The YAML is a straightforward presentation of the tree with a few convenient structural choices.

---
class_name: 'Likes chocolate icecream'
features:
  - name: 'Likes ice cream'
    type: 'binary'
  - name: 'Likes chocolate'
    type: 'binary'
  - name: 'how much do you like ice cream'
    type: 'continuous'
    min: 0
    max: 5
    step: 1
nodes:
  feature_idx: 0
  op: =
  thr: 1
  prob: nil
  results:
    true:
      feature_idx: 1
      op: >
      thr: 0.5
      prob: nil
      results:
        true:
          feature_idx: nil
          op: nil
          thr: nil
          prob: 1
          results: []
        false:
          feature_idx: nil
          op: nil
          thr: nil
          prob: 0
          results: []
    false:
      feature_idx: nil
      op: nil
      thr: nil
      prob: 0
      results: []

Which can be seen as a struct:

---
class_name: <str>
features:
  - name: <str>
    type: <str> ('opt')('binary', 'continuous')
    min: <float> ('opt')
    max: <float> ('opt')
    step: <float> ('opt')
nodes:
  feature_idx: <int>
  thr: <float>
  op: <str> (opt)
  results:
    true:
      feature_idx: <int> (opt)
      thr: <float> (opt)
      op: <str> (opt)
      prob: <float> (opt)
      results:
        true: <node> (opt)
        false: <node> (opt)
    false:
      feature_idx: <int> (opt)
      thr: <float> (opt)
      op: <str> (opt)
      prob: <float> (opt)
      results:
        true: <node> (opt)
        false: <node> (opt)

Noting the optional fields one can create our ice-cream tree a bit less verbosely:

---
class_name: 'Likes chocolate icecream'
features:
  - name: 'Likes ice cream'
  - name: 'Likes chocolate'
  - name: 'how much do you like ice cream'
    min: 0
    max: 5
    step: 1
nodes:
  feature_idx: 0
  op: =
  thr: 1
  results:
    true:
      feature_idx: 1
      op: >
      thr: 0.5
      results:
        true:
          prob: 1
        false:
          prob: 0
    false:
      prob: 0

Where class_name is the name of the class label you're attempting to assign. feature_idx refers to the feature index(names are presented in order under the features list), thr is the break boundary for this decision, op is a purely optional parameter that can be specified if you want to use other comperators than <=(pandas DTs are always <=). Results are a list of nodes, with the defaults being true is where the function recurses if the comparison is true, likewise for false. prob is the resulting probability of assigning the class label based on the node's purity.

Usage

If you're using sklearn and want to output your models, under the Python directory is a module for reading and writing YAML in the above format.
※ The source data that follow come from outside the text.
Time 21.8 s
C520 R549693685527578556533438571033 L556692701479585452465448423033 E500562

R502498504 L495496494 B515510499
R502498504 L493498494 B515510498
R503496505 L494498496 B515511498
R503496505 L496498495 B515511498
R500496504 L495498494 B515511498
If you wish to connect your sklearn DTs with your Rails front end, check out the Ruby gem.

One can also use the above schema as a guideline for writing decision tree logic in an extensible way.

The name

Not sorry for the bad pun. Am sorry I didn't go with Lorax, but copyright, y'know? ¯\_(ツ)_/¯

Contributing

Bug reports and pull requests are welcome on GitHub at https://github.com/BBischof/tree-thinking. This project is intended to be a safe, welcoming space for collaboration, and contributors are expected to adhere to the Contributor Covenant code of conduct.

License

The gem is available as open source under the terms of the MIT License.